The point you make about the impact of good stressors and bad stressors is very useful. I've never thought about it quite in that way before. I've been thinking anxiety = negative feeling and excitement = positive feeling. But I've never really considered before that the impact of both is that I feel overwhelmed. I've never really thought about getting overwhelmed by the positive stuff. But that makes sense.

And thanks for the reminder about breathing exercise. For some reason, I've got out of my daily routine with that and have stopped doing them. But I think they helped. So maybe I should pick that up again and see if it helps calm my system down a bit.
 
Oh my god, I thought this was part of my own emotional retardation and not an actual thing!!!

My anxiety/excitement begins as butterflies or a knot in my stomach.

I always need to stop and assess (especially if I'm trying to knock an attack at first sign)
I'll be like 'is there something I'm excited about? Nervous? Scared?'

Its something like adrenalin or the like and initially I have no clue why or even what I'm feeling.

I've tried to explain this before and I get weird awkward looks that seem to say to me 'you dont KNOW how you feel?'

I'm not alone!! Yays.
 
I'm so glad my articulation of my experience has helped you both, Barefoot and Mary.

Definitely stressors can be bad or good and have similar impacts on us.

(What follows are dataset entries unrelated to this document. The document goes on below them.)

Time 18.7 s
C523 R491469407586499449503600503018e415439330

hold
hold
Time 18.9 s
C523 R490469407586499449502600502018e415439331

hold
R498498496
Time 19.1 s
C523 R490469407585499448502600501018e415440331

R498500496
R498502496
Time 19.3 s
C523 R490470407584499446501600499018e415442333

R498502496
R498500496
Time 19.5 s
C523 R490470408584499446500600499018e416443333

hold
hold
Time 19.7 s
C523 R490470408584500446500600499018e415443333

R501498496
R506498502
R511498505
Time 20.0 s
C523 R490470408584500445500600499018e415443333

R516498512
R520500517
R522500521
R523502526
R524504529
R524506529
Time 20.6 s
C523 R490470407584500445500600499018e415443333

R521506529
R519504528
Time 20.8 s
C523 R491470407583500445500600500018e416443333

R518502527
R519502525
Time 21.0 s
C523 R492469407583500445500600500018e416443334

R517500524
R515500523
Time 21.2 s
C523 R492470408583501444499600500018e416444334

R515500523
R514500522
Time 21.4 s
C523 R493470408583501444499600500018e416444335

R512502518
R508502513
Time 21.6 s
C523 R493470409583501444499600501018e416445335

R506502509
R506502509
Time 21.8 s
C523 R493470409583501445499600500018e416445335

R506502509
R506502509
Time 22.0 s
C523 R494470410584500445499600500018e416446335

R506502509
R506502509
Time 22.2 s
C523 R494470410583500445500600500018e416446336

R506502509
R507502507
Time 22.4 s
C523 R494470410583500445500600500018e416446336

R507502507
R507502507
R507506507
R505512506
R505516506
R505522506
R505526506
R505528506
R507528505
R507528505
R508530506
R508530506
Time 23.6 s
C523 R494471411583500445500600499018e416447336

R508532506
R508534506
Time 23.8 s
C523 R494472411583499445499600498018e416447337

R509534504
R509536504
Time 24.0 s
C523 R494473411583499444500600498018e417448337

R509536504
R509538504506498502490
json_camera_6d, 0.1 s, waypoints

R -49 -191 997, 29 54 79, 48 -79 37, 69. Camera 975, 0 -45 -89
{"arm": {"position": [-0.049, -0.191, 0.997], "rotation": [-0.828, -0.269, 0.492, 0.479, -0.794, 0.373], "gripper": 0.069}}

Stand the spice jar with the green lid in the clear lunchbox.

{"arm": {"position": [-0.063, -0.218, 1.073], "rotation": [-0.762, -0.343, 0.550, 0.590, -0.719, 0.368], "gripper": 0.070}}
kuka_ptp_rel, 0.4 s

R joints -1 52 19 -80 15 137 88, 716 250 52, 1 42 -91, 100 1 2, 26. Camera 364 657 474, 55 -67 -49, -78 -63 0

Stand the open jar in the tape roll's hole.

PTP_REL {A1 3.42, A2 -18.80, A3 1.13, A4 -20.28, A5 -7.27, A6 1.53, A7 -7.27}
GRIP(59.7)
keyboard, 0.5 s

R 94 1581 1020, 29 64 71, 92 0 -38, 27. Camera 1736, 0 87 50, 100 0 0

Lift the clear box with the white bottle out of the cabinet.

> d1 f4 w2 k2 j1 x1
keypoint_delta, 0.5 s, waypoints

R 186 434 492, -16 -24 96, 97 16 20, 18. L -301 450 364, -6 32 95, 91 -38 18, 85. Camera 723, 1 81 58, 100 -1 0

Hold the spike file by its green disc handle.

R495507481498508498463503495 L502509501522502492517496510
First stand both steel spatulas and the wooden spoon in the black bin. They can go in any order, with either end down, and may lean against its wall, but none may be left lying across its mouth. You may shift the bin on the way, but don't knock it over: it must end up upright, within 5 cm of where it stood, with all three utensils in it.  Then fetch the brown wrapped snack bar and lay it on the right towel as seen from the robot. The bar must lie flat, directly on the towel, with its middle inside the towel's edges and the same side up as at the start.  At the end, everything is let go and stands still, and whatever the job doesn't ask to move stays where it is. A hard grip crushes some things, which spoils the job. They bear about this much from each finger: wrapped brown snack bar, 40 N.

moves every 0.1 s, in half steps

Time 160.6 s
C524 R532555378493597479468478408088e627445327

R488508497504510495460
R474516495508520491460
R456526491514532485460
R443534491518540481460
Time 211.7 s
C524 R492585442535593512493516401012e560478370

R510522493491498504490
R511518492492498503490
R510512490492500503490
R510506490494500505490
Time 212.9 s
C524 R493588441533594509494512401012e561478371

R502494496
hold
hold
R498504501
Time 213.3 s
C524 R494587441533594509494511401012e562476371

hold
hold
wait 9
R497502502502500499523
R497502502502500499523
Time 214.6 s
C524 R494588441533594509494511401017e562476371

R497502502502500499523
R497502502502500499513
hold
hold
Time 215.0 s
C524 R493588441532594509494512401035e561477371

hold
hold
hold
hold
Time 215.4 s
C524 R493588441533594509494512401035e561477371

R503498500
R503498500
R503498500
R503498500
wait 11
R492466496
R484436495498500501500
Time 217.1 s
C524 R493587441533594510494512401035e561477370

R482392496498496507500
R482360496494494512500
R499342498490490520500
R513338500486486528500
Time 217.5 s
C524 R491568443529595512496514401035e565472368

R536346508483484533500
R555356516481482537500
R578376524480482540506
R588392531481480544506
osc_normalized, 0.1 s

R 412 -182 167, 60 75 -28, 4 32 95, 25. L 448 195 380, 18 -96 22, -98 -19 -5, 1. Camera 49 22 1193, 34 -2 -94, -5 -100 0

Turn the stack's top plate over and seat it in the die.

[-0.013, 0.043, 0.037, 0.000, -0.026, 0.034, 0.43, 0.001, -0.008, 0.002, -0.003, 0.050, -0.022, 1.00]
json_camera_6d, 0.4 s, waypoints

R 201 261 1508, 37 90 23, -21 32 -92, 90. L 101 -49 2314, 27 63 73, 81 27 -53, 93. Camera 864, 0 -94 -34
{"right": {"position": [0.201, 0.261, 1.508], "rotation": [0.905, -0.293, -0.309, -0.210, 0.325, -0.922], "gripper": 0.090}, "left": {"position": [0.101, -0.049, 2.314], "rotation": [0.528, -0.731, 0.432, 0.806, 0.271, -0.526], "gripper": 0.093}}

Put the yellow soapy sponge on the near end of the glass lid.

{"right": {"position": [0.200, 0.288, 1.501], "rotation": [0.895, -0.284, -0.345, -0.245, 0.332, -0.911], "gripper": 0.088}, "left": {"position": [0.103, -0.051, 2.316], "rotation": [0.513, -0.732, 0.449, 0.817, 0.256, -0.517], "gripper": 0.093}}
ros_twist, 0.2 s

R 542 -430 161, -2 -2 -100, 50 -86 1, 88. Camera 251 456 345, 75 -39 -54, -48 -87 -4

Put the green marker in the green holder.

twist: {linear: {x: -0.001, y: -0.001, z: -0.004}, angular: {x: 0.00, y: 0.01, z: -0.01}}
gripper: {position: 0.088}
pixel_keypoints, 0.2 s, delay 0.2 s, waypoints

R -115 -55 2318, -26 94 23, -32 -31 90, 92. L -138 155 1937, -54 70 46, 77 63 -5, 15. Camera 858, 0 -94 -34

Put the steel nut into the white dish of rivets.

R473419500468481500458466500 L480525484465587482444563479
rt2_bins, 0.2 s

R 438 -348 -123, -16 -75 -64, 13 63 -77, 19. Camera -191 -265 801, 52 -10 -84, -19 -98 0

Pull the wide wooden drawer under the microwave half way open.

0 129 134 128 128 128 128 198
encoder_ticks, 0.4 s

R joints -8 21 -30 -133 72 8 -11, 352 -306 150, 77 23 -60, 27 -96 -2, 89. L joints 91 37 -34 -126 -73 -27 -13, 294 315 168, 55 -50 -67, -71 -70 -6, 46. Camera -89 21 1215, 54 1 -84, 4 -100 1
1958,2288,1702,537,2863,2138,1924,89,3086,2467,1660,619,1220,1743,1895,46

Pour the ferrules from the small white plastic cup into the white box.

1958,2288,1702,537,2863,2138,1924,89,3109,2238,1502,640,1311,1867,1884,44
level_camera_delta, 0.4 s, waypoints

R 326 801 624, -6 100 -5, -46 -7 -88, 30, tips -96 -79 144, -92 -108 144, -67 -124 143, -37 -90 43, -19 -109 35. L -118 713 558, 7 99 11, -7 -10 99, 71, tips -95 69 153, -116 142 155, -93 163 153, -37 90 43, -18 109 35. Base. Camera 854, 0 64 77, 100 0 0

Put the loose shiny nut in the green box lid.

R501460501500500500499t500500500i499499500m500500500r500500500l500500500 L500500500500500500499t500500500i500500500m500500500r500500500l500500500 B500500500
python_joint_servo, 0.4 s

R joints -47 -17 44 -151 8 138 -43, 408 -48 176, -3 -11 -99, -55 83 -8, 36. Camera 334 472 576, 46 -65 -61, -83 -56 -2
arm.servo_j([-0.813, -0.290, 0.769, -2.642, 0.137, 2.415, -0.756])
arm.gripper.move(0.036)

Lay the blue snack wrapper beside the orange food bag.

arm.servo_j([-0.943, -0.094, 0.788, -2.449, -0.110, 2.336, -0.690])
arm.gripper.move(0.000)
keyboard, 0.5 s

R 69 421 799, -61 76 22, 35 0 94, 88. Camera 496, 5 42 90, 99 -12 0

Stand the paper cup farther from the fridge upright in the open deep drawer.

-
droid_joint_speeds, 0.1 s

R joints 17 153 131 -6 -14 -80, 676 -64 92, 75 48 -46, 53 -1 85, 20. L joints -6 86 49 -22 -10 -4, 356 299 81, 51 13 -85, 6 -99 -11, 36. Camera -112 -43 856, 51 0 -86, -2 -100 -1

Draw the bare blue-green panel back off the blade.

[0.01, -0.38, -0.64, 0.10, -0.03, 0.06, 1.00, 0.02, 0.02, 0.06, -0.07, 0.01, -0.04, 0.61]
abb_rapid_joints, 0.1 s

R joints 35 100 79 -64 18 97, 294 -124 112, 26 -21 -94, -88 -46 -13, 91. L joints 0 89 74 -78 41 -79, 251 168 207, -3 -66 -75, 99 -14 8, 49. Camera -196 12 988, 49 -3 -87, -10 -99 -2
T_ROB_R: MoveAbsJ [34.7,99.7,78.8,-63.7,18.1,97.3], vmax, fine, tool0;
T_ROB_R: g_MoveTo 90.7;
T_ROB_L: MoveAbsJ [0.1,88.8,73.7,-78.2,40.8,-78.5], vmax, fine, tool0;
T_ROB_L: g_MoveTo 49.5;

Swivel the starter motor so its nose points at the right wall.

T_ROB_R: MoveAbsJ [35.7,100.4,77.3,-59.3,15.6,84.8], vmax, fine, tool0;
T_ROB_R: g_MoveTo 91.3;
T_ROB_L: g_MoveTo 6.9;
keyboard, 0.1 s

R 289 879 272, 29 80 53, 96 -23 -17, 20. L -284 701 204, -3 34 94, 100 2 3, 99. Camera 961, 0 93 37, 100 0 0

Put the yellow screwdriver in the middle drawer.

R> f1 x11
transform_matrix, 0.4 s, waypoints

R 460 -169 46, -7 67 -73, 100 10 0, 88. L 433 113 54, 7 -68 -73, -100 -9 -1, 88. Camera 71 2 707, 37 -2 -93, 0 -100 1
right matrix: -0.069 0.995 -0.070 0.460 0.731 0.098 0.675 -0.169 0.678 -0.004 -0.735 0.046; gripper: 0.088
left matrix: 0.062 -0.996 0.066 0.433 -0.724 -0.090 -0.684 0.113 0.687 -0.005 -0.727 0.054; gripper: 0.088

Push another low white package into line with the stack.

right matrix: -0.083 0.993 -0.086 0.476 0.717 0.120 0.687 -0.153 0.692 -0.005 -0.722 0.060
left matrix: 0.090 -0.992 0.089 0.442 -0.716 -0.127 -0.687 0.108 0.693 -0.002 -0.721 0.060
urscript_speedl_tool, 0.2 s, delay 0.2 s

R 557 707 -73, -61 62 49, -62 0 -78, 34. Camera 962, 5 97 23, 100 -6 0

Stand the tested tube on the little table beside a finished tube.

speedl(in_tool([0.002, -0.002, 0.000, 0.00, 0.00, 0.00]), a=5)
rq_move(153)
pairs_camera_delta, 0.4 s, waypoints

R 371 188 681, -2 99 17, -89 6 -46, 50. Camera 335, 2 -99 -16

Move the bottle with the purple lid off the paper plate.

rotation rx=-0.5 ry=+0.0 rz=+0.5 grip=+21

I have trouble even just going out to lunch with a friend. I come home and have to lie down because I'm so overwhelmed. It's always a good experience, cause I love her and she's very sweet, but it's still overwhelming. I get the same way when hubby talks to me for more than a couple of minutes. And I love him to death. But again, after that I have to go lie down and do my breathing, etc.
 
I am so glad to read your comments, I have struggled since I was 17 with excitement and stress, although they are at extreme poles apart they create the same emotions to my stomach. I have not found a cure to cope fully with these emotions and it can cause me to avoid certain situations. I am 43 now and my old demons still haunt my dreams
 
I remember before I was diagnosed that I would get physically sick before going out for a good time with my husband. But over the years after a lot of experience with good times I began to look forward to going out with him. But it took me years and a lot of therapy to get here. You are not alone and no one is emotionally retarded you have PTSD.